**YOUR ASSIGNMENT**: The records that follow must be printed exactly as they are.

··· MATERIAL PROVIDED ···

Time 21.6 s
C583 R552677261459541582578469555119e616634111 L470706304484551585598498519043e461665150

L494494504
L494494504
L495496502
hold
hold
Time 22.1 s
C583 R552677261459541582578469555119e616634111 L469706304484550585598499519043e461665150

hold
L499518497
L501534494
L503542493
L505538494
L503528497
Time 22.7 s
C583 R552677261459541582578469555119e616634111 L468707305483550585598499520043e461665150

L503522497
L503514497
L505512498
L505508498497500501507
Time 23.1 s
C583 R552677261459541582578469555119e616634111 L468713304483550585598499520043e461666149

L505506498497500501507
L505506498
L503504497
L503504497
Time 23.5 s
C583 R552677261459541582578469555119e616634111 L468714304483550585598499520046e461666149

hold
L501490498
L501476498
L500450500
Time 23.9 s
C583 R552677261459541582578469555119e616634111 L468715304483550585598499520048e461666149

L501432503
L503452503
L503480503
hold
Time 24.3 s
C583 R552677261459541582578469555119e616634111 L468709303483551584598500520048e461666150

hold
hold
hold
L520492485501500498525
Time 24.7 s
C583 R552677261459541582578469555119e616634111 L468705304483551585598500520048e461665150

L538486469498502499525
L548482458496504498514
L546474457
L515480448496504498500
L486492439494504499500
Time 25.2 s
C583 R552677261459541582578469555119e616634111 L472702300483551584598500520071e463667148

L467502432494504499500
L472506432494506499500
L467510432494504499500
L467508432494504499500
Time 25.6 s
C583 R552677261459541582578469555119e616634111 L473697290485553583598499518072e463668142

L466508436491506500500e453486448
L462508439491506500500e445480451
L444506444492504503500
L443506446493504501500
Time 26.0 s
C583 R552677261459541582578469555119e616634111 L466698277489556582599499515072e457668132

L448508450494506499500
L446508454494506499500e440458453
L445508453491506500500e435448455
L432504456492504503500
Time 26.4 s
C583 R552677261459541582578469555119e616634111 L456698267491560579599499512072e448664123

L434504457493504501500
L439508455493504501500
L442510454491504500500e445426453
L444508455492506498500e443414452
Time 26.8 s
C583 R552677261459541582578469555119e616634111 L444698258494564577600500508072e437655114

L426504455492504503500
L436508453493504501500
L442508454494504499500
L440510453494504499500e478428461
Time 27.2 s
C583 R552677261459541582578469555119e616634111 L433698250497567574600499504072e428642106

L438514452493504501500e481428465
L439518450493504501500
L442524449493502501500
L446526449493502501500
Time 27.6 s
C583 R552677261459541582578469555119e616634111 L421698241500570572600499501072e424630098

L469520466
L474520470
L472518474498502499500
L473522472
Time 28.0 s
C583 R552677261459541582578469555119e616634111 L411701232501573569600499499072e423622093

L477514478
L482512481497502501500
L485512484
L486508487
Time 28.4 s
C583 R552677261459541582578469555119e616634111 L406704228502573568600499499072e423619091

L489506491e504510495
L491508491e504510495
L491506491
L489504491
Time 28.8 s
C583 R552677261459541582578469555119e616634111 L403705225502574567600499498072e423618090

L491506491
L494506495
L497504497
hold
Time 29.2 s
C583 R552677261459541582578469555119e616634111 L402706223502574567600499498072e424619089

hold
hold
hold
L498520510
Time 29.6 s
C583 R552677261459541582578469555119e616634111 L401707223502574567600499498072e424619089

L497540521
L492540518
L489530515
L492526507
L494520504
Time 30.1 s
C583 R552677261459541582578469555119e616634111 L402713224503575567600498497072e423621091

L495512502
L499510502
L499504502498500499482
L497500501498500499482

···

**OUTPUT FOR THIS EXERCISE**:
Time 21.6 s
C583 R552677261459541582578469555119e616634111 L470706304484551585598498519043e461665150

L494494504
L494494504
L495496502
hold
hold
Time 22.1 s
C583 R552677261459541582578469555119e616634111 L469706304484550585598499519043e461665150

hold
L499518497
L501534494
L503542493
L505538494
L503528497
Time 22.7 s
C583 R552677261459541582578469555119e616634111 L468707305483550585598499520043e461665150

L503522497
L503514497
L505512498
L505508498497500501507
Time 23.1 s
C583 R552677261459541582578469555119e616634111 L468713304483550585598499520043e461666149

L505506498497500501507
L505506498
L503504497
L503504497
Time 23.5 s
C583 R552677261459541582578469555119e616634111 L468714304483550585598499520046e461666149

hold
L501490498
L501476498
L500450500
Time 23.9 s
C583 R552677261459541582578469555119e616634111 L468715304483550585598499520048e461666149

L501432503
L503452503
L503480503
hold
Time 24.3 s
C583 R552677261459541582578469555119e616634111 L468709303483551584598500520048e461666150

hold
hold
hold
L520492485501500498525
Time 24.7 s
C583 R552677261459541582578469555119e616634111 L468705304483551585598500520048e461665150

L538486469498502499525
L548482458496504498514
L546474457
L515480448496504498500
L486492439494504499500
Time 25.2 s
C583 R552677261459541582578469555119e616634111 L472702300483551584598500520071e463667148

L467502432494504499500
L472506432494506499500
L467510432494504499500
L467508432494504499500
Time 25.6 s
C583 R552677261459541582578469555119e616634111 L473697290485553583598499518072e463668142

L466508436491506500500e453486448
L462508439491506500500e445480451
L444506444492504503500
L443506446493504501500
Time 26.0 s
C583 R552677261459541582578469555119e616634111 L466698277489556582599499515072e457668132

L448508450494506499500
L446508454494506499500e440458453
L445508453491506500500e435448455
L432504456492504503500
Time 26.4 s
C583 R552677261459541582578469555119e616634111 L456698267491560579599499512072e448664123

L434504457493504501500
L439508455493504501500
L442510454491504500500e445426453
L444508455492506498500e443414452
Time 26.8 s
C583 R552677261459541582578469555119e616634111 L444698258494564577600500508072e437655114

L426504455492504503500
L436508453493504501500
L442508454494504499500
L440510453494504499500e478428461
Time 27.2 s
C583 R552677261459541582578469555119e616634111 L433698250497567574600499504072e428642106

L438514452493504501500e481428465
L439518450493504501500
L442524449493502501500
L446526449493502501500
Time 27.6 s
C583 R552677261459541582578469555119e616634111 L421698241500570572600499501072e424630098

L469520466
L474520470
L472518474498502499500
L473522472
Time 28.0 s
C583 R552677261459541582578469555119e616634111 L411701232501573569600499499072e423622093

L477514478
L482512481497502501500
L485512484
L486508487
Time 28.4 s
C583 R552677261459541582578469555119e616634111 L406704228502573568600499499072e423619091

L489506491e504510495
L491508491e504510495
L491506491
L489504491
Time 28.8 s
C583 R552677261459541582578469555119e616634111 L403705225502574567600499498072e423618090

L491506491
L494506495
L497504497
hold
Time 29.2 s
C583 R552677261459541582578469555119e616634111 L402706223502574567600499498072e424619089

hold
hold
hold
L498520510
Time 29.6 s
C583 R552677261459541582578469555119e616634111 L401707223502574567600499498072e424619089

L497540521
L492540518
L489530515
L492526507
L494520504
Time 30.1 s
C583 R552677261459541582578469555119e616634111 L402713224503575567600498497072e423621091

L495512502
L499510502
L499504502498500499482
L497500501498500499482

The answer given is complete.